Queerness and fatness has been aligned for many years, but how does queerness and fatness intersect today?

Carlie Pendleton: Speaking from my own personal fat, queer perspective, queerness has offered me not only an academic way of viewing myself, my identities and my environment, but a path to creating a more liveable world for everyone. To queer, as a verb, means to disrupt, to defy the binary. It shows you that it’s not about fat/thin, healthy/unhealthy, cis/trans, but about the mechanics of oppression that trap us into binary structures in the first place. Thus queer can and does extend beyond sexuality and becomes a, not the, way to liberate oneself from being regulated and disciplined by heteronormativity. 

In a similar vein, how do you see the intersection of gender and fatness? I’ve seen arguments explaining how fatness can impede gender expression and how it can liberate – which side do you fall on? 

Carlie Pendleton: The intersection of fat and gender is something else I explore in my research and was discussed by many fat activists in the past i.e. how does fatness change the way your gender is read? For example, the title of my upcoming talk, “Don’t assume I’m a Failed Heterosexual” comes from the Fat Dykes Statement written in 1989 at the National Fat Women’s Conference in London. It explored how fatness, in some ways, masculinised women, sometimes causing them to be read as butch or a “diesel dyke” even if that was not how they identified. 

I don’t think fat itself impedes gender expression, but rather there is a lack of access to clothing and material goods which allow fat people to play with and express their gender.

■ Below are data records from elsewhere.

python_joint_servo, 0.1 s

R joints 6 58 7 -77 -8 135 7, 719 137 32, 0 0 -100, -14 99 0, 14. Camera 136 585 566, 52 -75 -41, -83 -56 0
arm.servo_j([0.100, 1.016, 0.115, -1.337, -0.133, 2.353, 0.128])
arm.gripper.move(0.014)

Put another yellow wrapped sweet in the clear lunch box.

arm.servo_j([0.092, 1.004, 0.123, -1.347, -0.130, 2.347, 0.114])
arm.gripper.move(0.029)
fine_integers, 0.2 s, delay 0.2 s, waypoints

There are also significant medical barriers for fat trans people seeking gender affirming care such as BMI limits for surgery. Having the privilege to explore my gender identity while doing this degree helped me to realise that I am genderqueer/trans. So much of how I expressed my gender outwardly in the past was in an effort to hide or apologise for my fatness, like having long hair and covering my stomach. I am also a medium fat (size UK 20) which means that I have many more clothing options compared to super and infinifats. 

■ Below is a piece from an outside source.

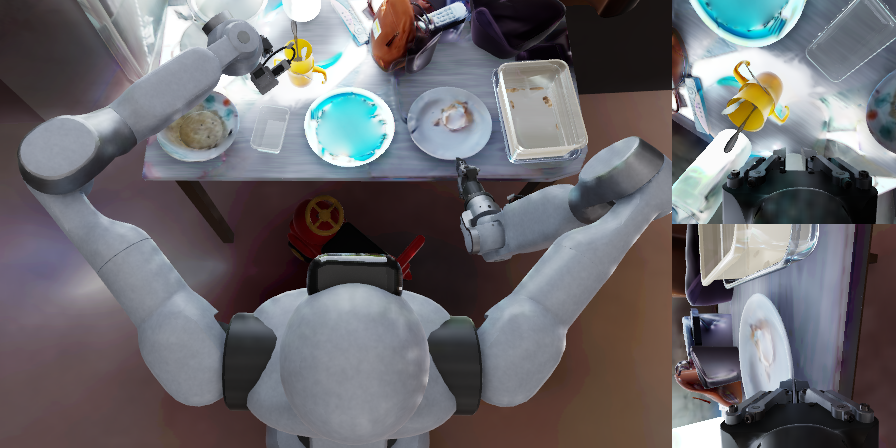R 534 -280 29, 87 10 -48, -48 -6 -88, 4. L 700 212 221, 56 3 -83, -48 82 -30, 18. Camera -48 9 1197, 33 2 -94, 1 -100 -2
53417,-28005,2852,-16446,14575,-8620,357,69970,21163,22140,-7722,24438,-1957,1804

Going back to historical moments in fat liberation, what are your personal favourite stand out moments you discovered in your research?

Carlie Pendleton: I think the creation of the Fat Dykes Statement in 1989 is still one of my all time favourites. It’s such a rich resource which covers loads of angles on fatness like gender, sexuality, race, disability, age. Also discovering the EXACT issues of the Leeds Women’s Liberation Newsletter in the Feminist Library in London was like finding buried gold. The July 1982 issue is still the earliest example I’ve been able to find on fat liberation in the UK. 

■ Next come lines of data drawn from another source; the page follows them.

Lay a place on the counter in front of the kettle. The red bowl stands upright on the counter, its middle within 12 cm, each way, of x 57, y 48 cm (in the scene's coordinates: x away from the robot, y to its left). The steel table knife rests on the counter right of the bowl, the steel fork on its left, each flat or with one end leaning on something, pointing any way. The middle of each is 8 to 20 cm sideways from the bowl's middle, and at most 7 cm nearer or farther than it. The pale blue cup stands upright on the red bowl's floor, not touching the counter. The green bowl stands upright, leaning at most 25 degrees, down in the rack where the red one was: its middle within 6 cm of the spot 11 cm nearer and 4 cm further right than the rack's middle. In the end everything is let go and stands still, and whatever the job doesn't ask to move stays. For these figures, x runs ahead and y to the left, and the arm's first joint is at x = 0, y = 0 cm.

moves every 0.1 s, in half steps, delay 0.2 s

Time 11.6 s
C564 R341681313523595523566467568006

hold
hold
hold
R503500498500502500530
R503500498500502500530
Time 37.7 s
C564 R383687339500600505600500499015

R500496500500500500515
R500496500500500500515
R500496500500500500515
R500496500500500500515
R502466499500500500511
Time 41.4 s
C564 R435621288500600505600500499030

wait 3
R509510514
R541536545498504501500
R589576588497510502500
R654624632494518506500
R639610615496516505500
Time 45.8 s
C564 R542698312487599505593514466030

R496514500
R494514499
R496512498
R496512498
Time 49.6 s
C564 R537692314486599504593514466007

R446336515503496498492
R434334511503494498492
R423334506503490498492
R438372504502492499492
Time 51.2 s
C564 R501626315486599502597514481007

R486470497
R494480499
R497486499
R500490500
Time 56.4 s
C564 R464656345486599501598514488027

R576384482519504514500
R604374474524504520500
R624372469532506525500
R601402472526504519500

Finally, there’s a great quote from Carmel Lough, a fat activist from Hull in the 1980s and 1990s, in the September 1994 issue of Fat News. Writing about her disappointment at how fat women were being exploited by expensive, plus-size brands, and how capitalism was distracting fat women from more vital issues, she said: “Now beat me with a bar of Bournville if I’m wrong, but how does this further the cause of fat acceptance?” And I don’t know, it just made me laugh! It still does. She is just so done, and it’s extremely relatable.